Акым наизусть, без бумажки, начал перечислять эти вопросы.
Но больше всех па́рили Осипова. Он часто посматривал на Щербакова, надеясь, что тот поддержит его, заслонит своей грудью, но Сергей Петрович ни одного слова не сказал в его защиту. Курил трубку, внимательно слушал каждого выступавшего, записывал памятки в блокнот.
Резко критиковали Осипова и донбассовские рабочие, приехавшие в Караганду вместе с ним. Попросил слова комсомолец Воронов. Его острое веснушчатое лицо разрумянилось, говорил он торопливо, размахивая руками.
— Наш начальник шахты слаб по части хозрасчета. А без этого производство вперед не двинется. Еще существует обезличка, неумение найти каждому рабочему его место. У нас в Донбассе не потерпели бы такого беспорядка. И сам Осипов не потерпел бы. Что же здесь с ним случилось? Зазнался — один ответ. Но повинен в этом не только Осипов. Это вина и парткома — значит, Ермека Барантаевича, и профкома, и товарища Щербакова!
Сергей Петрович слегка подтолкнул Ермека:
— Попадает нам от комсомольцев.
— Акым и Воронов соревнуются между собой, — ответил Ермек. — Они давали по полторы и по две нормы, а за последнее время наткнулись на помехи. Вот Жанабыл и навострил их, чтобы резче выступали.
— Кто бы ни навострил их бритвы, только бы чище брили, — отозвался сидевший рядом Жанабыл. — Видать, кое у кого сильно отросли бороды. Вот комсомольцы и бреют.

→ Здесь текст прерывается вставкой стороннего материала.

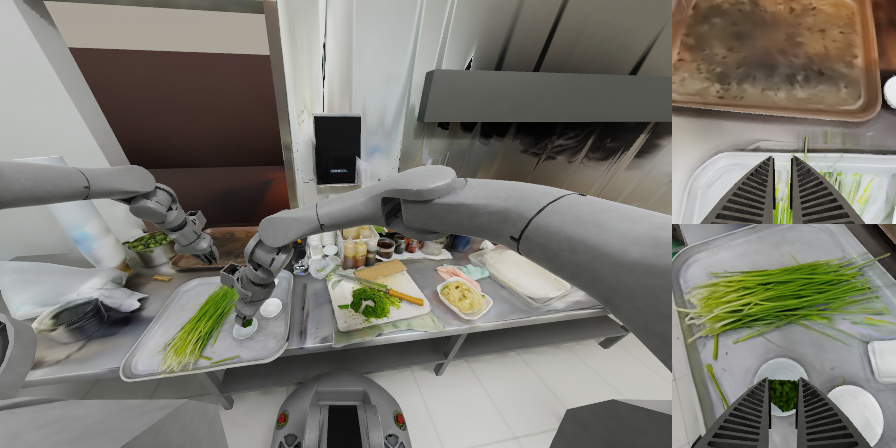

В конце затянувшегося бурного собрания выступил Щербаков. Старый горняк, он много видел таких собраний, знал цену рабочему слову и уважал его. Он никому не сделал замечания вроде: «Это ты лишнее сказал», — даже тем, кто в запальчивости преувеличил недостатки. Он умел в критических выступлениях отбирать зерна истины и выбрасывать все, что было плодом горячности и передержек.
— Критика и самокритика освежает, как чистый воздух. Она изгоняет из шахт вредный газ, — внятно и спокойно говорил Щербаков. — Наше собрание вскрыло много существенных недостатков. Партия требует, чтобы мы не стояли на месте. И плох тот руководитель, который успокаивается на достигнутом. Вот успокоился товарищ Осипов — и ему справедливо попало. А вместе с ним и мне… Что было главным в сегодняшней критике? Указание на то, что мы недостаточно заботимся о будущем производства. Это верно. Однако двигаться вперед можно по-разному. Одни прыгают, подобно дикой козе, другие идут спокойным, уверенным шагом. Товарищ Аширбек призывает к прыжкам, требует проложить тысячеметровый путь. Я понимаю его нетерпение. Но всему свое время. Ведь если сделаем нерасчетливый, неразумный прыжок, можем изувечиться. В ближайшие два-три месяца наша молодая индустрия не сможет дать нам необходимого оборудования для проходки тысячеметрового пути. На необдуманные прыжки я не согласен. Придется немного подождать. Пока ограничимся восемьюстами метрами. Хотя вот Бейсек Керимович никак не хочет помириться меньше чем на двух тысячах метров.